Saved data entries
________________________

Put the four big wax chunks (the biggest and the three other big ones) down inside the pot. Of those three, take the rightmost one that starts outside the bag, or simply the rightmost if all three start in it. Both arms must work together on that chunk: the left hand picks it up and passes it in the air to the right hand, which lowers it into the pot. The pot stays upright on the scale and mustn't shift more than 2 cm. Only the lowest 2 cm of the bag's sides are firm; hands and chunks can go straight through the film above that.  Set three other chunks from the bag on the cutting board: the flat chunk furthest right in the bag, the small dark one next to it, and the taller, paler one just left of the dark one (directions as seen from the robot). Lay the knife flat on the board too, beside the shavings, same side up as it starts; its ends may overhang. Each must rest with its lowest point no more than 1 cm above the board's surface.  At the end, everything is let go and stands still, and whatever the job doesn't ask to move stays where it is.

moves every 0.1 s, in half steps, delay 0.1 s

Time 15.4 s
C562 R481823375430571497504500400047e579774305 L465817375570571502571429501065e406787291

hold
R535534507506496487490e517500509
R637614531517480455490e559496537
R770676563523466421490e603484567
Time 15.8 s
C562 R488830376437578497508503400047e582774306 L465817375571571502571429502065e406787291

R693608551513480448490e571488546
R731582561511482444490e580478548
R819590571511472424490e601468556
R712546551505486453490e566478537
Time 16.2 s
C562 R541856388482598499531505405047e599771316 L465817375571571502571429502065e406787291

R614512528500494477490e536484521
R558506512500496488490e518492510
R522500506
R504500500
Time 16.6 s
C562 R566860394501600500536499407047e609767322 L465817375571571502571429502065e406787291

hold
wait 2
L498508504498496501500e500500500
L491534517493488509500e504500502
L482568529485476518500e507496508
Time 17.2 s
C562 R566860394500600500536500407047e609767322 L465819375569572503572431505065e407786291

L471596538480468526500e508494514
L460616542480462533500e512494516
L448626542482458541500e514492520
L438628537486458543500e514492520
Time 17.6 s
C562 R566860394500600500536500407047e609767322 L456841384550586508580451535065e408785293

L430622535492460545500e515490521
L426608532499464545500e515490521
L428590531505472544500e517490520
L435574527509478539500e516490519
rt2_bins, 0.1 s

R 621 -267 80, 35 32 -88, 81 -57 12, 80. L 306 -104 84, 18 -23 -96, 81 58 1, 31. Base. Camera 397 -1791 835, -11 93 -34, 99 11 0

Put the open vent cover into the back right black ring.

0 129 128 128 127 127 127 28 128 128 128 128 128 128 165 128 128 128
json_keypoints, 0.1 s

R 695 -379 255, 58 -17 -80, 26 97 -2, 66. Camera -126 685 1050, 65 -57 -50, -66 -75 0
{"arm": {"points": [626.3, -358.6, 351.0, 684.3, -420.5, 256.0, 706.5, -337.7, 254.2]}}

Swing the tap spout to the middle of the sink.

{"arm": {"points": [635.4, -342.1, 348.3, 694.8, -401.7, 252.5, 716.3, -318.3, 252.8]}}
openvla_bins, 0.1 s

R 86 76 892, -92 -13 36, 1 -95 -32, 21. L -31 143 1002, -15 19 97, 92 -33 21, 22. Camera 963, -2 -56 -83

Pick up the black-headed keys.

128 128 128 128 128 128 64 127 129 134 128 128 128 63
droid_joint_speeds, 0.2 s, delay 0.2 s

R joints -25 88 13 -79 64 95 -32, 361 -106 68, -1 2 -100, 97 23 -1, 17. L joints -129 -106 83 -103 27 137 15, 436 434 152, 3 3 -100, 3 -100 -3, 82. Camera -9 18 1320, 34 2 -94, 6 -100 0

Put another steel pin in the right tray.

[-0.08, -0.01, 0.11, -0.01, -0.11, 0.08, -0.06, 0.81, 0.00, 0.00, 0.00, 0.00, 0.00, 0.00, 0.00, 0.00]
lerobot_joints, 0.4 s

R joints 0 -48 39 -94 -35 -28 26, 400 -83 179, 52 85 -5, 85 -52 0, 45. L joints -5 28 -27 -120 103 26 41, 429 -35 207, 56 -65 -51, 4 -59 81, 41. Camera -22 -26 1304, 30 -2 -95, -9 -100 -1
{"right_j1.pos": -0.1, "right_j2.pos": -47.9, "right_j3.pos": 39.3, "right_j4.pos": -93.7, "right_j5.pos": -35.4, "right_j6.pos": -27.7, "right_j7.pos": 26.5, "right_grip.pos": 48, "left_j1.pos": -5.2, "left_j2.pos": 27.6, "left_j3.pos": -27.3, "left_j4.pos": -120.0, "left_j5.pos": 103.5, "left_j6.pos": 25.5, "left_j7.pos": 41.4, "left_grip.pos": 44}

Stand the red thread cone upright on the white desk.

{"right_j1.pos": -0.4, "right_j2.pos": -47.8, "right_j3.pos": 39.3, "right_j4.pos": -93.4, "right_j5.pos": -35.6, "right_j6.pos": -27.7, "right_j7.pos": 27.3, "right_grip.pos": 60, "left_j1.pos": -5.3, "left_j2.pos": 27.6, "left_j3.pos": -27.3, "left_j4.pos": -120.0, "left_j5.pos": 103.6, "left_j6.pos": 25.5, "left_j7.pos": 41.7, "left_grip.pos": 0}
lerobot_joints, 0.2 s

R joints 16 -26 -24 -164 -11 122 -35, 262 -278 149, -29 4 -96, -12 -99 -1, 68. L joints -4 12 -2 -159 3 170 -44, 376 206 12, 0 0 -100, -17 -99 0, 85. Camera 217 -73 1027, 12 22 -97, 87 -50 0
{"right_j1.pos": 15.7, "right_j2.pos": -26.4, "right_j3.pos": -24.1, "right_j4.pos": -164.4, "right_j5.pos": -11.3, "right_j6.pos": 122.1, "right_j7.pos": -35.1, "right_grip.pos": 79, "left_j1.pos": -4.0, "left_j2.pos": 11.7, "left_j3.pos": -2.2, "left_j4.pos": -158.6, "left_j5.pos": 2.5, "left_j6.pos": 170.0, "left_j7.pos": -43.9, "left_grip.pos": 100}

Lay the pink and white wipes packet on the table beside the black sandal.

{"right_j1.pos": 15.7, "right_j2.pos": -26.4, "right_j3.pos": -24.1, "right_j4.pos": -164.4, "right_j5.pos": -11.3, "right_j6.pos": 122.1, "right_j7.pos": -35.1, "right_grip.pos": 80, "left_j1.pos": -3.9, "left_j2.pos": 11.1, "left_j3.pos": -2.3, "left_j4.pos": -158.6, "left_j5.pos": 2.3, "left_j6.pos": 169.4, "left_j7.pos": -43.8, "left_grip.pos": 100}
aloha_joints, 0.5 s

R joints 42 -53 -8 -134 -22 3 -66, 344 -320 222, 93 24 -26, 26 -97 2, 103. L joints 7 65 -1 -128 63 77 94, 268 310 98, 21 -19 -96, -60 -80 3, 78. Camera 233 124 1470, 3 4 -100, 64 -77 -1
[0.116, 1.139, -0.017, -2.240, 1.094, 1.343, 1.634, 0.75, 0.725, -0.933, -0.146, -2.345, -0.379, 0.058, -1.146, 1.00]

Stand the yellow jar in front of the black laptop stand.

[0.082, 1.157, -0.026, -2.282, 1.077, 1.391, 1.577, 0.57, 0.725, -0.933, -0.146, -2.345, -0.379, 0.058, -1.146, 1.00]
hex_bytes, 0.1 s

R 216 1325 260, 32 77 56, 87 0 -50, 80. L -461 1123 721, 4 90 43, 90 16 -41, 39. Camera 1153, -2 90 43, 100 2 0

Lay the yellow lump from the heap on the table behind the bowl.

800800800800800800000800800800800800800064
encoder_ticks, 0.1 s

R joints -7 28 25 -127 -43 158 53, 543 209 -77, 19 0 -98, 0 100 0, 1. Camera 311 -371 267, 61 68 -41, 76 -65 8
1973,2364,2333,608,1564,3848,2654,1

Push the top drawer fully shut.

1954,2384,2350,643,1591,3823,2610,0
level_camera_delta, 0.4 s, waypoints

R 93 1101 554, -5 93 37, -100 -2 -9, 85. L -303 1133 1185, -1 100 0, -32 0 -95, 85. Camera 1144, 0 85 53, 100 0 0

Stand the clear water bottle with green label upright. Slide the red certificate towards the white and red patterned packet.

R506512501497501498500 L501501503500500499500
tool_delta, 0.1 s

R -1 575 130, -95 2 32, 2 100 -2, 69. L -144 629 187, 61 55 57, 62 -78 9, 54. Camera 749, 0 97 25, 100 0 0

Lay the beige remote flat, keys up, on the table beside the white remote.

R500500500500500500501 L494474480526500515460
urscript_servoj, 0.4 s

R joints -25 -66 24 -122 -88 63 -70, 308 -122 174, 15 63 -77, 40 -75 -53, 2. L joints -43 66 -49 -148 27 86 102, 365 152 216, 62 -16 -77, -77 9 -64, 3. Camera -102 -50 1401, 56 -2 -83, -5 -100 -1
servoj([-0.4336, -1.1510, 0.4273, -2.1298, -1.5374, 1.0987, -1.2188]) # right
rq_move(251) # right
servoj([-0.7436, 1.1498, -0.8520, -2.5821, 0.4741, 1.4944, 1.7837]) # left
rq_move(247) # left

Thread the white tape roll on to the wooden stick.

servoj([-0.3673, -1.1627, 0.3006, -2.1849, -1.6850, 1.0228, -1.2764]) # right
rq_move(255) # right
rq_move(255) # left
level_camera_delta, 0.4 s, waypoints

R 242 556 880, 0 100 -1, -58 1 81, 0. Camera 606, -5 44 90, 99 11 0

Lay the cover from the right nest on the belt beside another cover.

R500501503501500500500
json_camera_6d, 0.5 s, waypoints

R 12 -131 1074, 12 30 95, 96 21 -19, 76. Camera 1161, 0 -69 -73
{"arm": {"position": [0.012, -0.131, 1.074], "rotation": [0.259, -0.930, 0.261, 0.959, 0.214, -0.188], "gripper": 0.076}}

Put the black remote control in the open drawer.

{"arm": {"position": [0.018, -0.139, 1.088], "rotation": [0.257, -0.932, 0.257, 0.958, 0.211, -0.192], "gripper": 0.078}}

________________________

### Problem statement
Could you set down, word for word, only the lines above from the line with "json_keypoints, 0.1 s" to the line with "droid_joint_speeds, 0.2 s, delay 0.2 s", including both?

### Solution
json_keypoints, 0.1 s

R 695 -379 255, 58 -17 -80, 26 97 -2, 66. Camera -126 685 1050, 65 -57 -50, -66 -75 0
{"arm": {"points": [626.3, -358.6, 351.0, 684.3, -420.5, 256.0, 706.5, -337.7, 254.2]}}

Swing the tap spout to the middle of the sink.

{"arm": {"points": [635.4, -342.1, 348.3, 694.8, -401.7, 252.5, 716.3, -318.3, 252.8]}}
openvla_bins, 0.1 s

R 86 76 892, -92 -13 36, 1 -95 -32, 21. L -31 143 1002, -15 19 97, 92 -33 21, 22. Camera 963, -2 -56 -83

Pick up the black-headed keys.

128 128 128 128 128 128 64 127 129 134 128 128 128 63
droid_joint_speeds, 0.2 s, delay 0.2 s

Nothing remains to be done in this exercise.